The legal battle between Sony and Tencent regarding the similarities between the former’s Horizon franchise and the latter’s Light of Motiram has come to an end with the two companies having reached a settlement. As caught by The Game Post, a recent filing for the lawsuit had both companies jointly asking the court to dismiss the case since they have signed an agreement.
While details about this settlement are confidential, the court has dismissed the case with prejudice, which means that Sony can’t pursue a lawsuit for similar reasons again. Check out the full court statement below.
“Pursuant to Federal Rule of Civil Procedure and the confidential settlement of all parties, Plaintiff Sony Interactive Entertainment LLC and Defendants Tencent America LLC, Proxima Beta U.S. LLC, Tencent Holdings Ltd., Proxima Beta PTE Ltd., and Tencent Technology (Shanghai) Company Ltd., by and through their undersigned counsel of record, hereby stipulate as follows:
“All pending motions are withdrawn and this action is hereby dismissed with prejudice. All parties shall bear their own fees and costs.”
While most details about the settlement are unknown, it looks like one of the conditions was removing Light of Motiram from storefronts. This has happened, with the game not having a store page on Steam or Epic Games Store.
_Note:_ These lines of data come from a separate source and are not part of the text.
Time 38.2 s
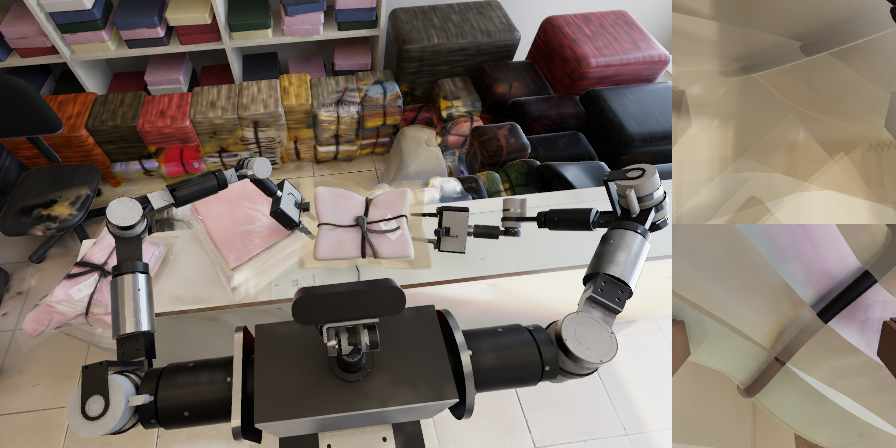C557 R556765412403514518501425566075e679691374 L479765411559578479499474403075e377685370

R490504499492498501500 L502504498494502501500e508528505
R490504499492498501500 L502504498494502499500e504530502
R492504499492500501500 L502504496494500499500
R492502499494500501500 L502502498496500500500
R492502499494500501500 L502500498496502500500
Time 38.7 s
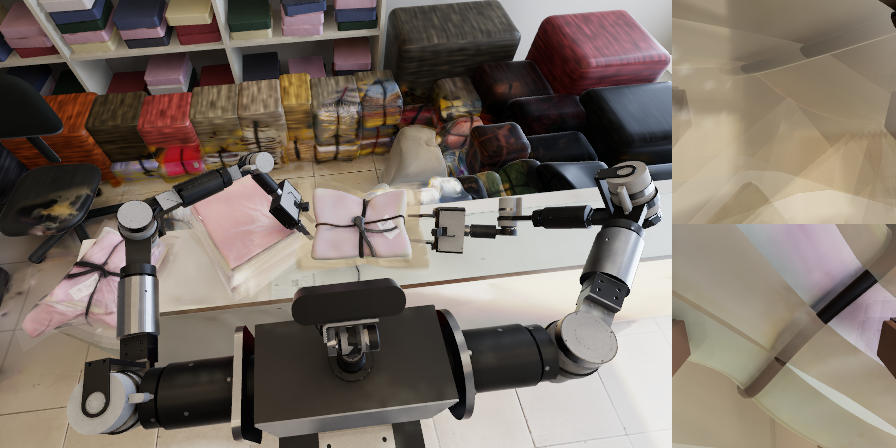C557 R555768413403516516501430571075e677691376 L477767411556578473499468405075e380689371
Sony had first filed the lawsuit all the way back in July, having accused Tencent of stealing ideas from the Horizon franchise. In its initial lawsuit, Sony referred to Light of Motiram as being a “slavish clone” of the Guerrilla-developed open-world titles Horizon Zero Dawn and Horizon Forbidden West, at least in terms of visuals. As a part of its filing, Sony was seeking monetary damages up to an unspecified amount, along with a court order that would block Tencent from violating the Horizon IP.
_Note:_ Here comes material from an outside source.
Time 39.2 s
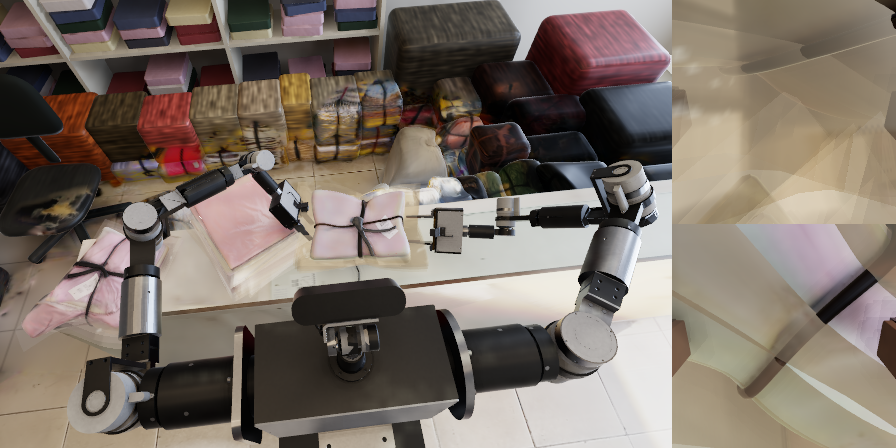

Tencent responded with its own statement, calling Sony’s lawsuit “improper attempt to fence off” pop culture. The company alleged that Sony was not interested in “fighting off piracy, plagiarism, or any genuine threat to intellectual property.”
“It is an improper attempt to fence off a well-trodden corner of popular culture and declare it Sony’s exclusive domain,” said Tencent in a statement.. “In Sony’s telling, Horizon Zero Dawn is ‘like no fictional world created before [or] since.’” Tencent calls this claim “startling, because it is flatly contradicted by Sony’s own developers, not to mention the long history of video games featuring the same elements that Sony seeks to monopolize through this lawsuit.”
The company noted that Sony’s basis for the lawsuit was superficial, and went on to name several other games that featured similar aesthetics, including The Legend of Zelda: Breath of the Wild, Biomutant, and Outer Wilds, among others.
Sony would fire back in October by calling Tencent’s statement “nonsense” in a 42-page statement. The PlayStation maker said that “The damage is done—and it continues. SIE has already suffered injury by Tencent promoting its knock-off game, as made clear by the many instances of actual consumer confusion documented in the Complaint that Tencent does not—and cannot—challenge in its motion. The Court can redress past, ongoing, and imminent infringement.”